MIAMI — A woman who fell from her sailboat at night without a life preserver treaded water for 2 1/2 hours in choppy Atlantic Ocean waters before a cruise ship rescued her, her husband said Monday.
Rachael Pope, her husband, Robert, their two children and three friends were on the Popes' 37-foot sailboat Saturday night when they encountered the 1,000-foot supertanker Chevron South America bearing down on them about 60 miles northeast of Miami, Pope said.
"Those tankers are so huge you can't see the lights on top," Pope said. "We heard it before we saw it. And then it was right on top of us."
Rocked by Wake
Pope was able to avoid hitting the tanker, but the ship's powerful wake rocked the smaller boat and threw Mrs. Pope overboard, he said.
When Mrs. Pope surfaced, she was unable to either see the sailboat or hear desperate calls, Pope said.
"She thought everyone went overboard and she was the only one who had survived," he said. "She told me she feared there would be no one left to look for her."

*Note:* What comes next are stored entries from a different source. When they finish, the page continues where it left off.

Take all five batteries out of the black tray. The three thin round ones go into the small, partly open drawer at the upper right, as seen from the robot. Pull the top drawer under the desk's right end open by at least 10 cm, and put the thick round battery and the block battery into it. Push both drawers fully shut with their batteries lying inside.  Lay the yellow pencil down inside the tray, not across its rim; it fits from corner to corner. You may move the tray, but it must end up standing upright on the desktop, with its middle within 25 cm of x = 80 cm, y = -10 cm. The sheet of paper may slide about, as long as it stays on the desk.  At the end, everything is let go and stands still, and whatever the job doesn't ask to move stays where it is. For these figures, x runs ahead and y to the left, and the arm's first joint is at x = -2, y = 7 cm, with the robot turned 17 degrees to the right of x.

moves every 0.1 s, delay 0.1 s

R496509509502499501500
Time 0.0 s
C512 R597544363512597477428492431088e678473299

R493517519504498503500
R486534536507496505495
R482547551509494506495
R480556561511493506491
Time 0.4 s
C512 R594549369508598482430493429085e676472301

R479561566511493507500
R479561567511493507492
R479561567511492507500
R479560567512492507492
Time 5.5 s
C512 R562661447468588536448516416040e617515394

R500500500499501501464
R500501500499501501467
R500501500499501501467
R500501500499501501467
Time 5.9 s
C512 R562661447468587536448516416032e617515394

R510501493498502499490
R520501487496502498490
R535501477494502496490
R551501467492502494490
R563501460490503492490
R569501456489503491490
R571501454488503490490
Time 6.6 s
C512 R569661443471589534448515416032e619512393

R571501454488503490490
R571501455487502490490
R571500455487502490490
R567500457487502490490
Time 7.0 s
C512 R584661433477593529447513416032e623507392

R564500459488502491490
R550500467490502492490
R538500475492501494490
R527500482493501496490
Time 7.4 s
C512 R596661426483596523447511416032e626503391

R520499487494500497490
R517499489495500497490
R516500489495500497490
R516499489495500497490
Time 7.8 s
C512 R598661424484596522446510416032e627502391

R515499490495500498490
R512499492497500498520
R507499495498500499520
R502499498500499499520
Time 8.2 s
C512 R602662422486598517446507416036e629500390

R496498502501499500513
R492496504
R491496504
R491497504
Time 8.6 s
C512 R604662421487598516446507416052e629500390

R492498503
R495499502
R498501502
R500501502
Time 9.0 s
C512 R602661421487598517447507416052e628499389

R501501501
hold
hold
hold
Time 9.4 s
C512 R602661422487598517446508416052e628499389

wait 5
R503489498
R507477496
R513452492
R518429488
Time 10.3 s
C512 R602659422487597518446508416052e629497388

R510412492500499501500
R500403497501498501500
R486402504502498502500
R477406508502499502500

An immediate rescue call went out to four cruise ships near the site of the accident, and one ship spotted Mrs. Pope and picked her up.
"They were lucky it happened when it did," said Coast Guard spokesman Mike Farkas. "Saturday night is when the cruise ships leave (from Miami). If this had happened any other night, there wouldn't have been so many ships in the area."
Remains of Ship
Mrs. Pope, a flight attendant with Pan American World Airways, suffered no injuries from her ordeal, her husband said. She has remained on the cruise ship, the Caribe 1, and will fly back to Miami today after the ship reaches its first port of call in St. Thomas, Virgin Islands, Pope said.
"The odds of falling in the wake of a supertanker and surviving have to be close to zero," he said. "And the odds of being found in the open ocean at night have to be even less."